OutragedFromLeeds · 16/04/2015 00:07

For me it would depend on why the state schools are bad.

If they're bad academically it wouldn't concern me too much at this age. You can easily help your DC to catch up afterschool and on the weekend. I'd maybe look at a private school for the juniors, but wouldn't waste my money for infants.

If it's bad in terms of pastoral care e.g. problems with bullying etc. then I would go for the private school. Unlike the academic side, you can't fix the emotional damage that will be done by this sort of bad school at home.

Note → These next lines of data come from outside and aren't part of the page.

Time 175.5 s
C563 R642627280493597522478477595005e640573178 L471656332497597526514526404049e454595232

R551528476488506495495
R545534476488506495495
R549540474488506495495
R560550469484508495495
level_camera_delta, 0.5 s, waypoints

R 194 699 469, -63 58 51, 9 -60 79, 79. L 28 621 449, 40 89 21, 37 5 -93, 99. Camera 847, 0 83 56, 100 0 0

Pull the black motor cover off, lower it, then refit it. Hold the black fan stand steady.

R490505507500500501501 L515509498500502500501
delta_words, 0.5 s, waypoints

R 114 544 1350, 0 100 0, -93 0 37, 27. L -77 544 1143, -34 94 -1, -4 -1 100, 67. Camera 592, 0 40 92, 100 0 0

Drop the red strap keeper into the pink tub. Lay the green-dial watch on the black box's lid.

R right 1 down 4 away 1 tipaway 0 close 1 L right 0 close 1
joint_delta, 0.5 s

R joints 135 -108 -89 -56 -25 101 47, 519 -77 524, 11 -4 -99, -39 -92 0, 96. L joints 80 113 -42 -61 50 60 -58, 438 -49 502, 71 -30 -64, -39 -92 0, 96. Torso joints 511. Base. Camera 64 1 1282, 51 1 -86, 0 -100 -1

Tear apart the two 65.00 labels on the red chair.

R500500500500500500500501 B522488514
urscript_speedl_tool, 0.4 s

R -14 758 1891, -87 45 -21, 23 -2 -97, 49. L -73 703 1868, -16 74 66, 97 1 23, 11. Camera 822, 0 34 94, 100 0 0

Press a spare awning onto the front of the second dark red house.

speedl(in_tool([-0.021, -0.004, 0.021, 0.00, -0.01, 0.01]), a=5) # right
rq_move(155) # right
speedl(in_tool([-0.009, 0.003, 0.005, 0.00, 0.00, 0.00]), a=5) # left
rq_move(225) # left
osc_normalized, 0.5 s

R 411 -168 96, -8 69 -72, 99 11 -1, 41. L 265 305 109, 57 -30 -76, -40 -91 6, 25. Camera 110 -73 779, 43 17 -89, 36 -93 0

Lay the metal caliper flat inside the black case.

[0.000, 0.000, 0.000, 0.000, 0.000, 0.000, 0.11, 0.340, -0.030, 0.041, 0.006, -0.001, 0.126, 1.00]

I would worry only about his happiness at this point. How happy will he be at each school and how much would he like more space at home/holidays/days out etc? How will the money most add to his happiness.

You can worry about academics a bit later.

SingingHinnies · 16/04/2015 00:11

My 3 dcs all went to a state school which went from outstanding to satisfactory to good whilst ive been there, i would say they have all had the same standard of teaching but since the new head arrived the school has been fantastic. My middle dc struggled all through the infants and was way behind, i battled with the head and SEN dept to try and help her but just got no help, the new head came and she got all the kids who were behind checked out, changed the SEN dept and teacher. My dd got outside help as she possibly has some processing problems, end of year 4 with the extra help everything just clicked, shes in YR6 now and expected to get 5's in her sats, something i never ever thought possible, her teacher said she has never seen a child go up so many reading levels so fast or come back so fast from being so far behind. The new head really helped her. I guess what i am trying to say is a lot can change quickly, schools in measures usually get extra help, a new head can do wonders, certain techers in a rubbish school can be excellent

Wibblypiglikesbananas · 16/04/2015 00:37

I'd go private, if you can afford it. See what tomorrow brings but I wouldn't take the risk with the 'bad' schools you have described. It's a crying shame all state schools aren't of a decent standard but given they're not, do the best you can for your children.